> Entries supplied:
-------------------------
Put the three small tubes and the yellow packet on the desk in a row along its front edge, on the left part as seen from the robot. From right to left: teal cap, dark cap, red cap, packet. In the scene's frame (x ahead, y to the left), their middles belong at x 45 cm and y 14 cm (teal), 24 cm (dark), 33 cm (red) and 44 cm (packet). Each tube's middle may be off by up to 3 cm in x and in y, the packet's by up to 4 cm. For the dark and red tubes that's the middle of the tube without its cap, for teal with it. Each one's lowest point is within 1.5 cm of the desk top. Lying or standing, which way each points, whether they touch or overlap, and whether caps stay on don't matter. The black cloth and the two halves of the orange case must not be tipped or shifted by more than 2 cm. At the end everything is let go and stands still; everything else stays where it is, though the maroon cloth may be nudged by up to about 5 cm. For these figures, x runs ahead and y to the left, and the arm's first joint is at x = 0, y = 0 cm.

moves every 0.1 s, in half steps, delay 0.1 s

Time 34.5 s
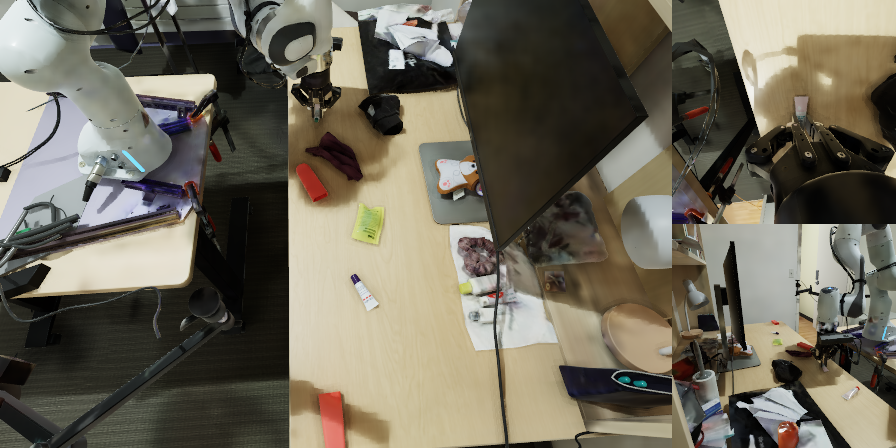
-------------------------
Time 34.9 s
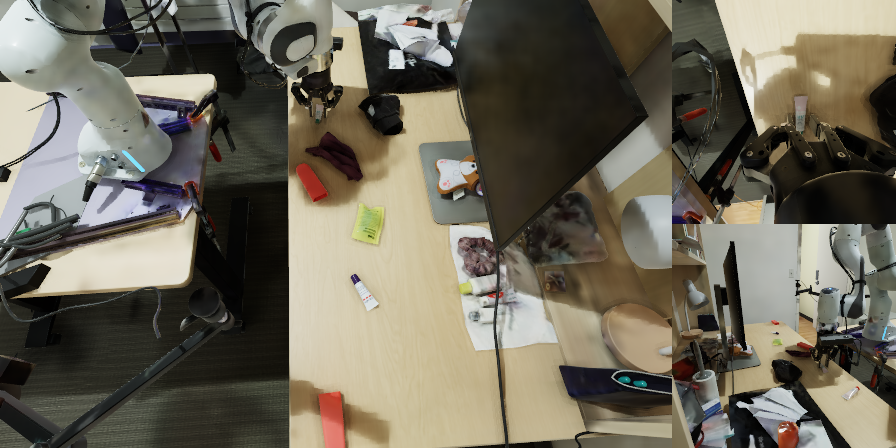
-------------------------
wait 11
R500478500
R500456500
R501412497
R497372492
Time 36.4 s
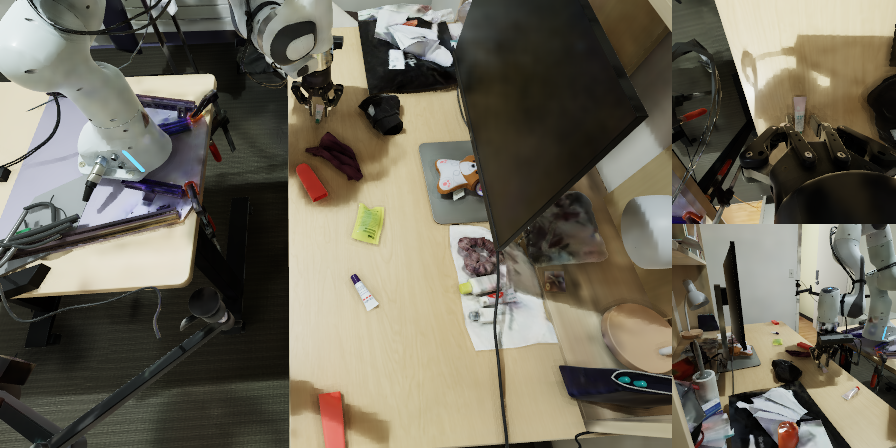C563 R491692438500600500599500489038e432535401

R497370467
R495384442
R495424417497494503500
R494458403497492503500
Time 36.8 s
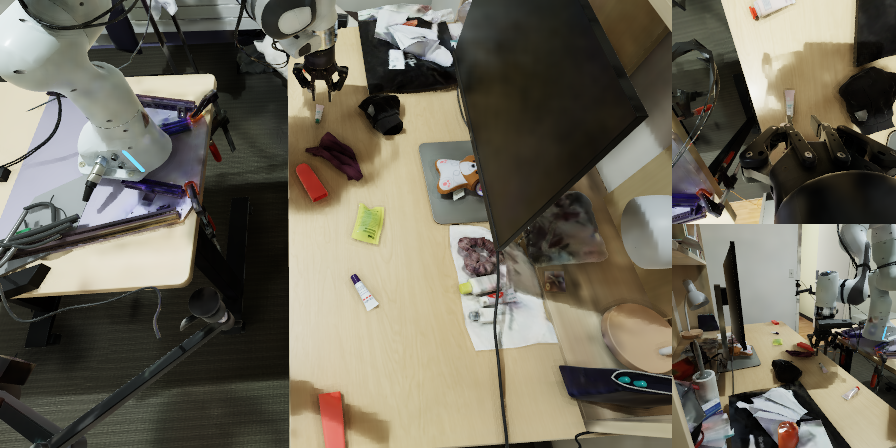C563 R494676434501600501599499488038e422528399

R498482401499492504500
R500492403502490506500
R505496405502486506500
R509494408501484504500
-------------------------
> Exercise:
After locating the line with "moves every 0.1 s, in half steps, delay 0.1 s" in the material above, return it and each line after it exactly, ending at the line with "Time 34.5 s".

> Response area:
moves every 0.1 s, in half steps, delay 0.1 s

Time 34.5 s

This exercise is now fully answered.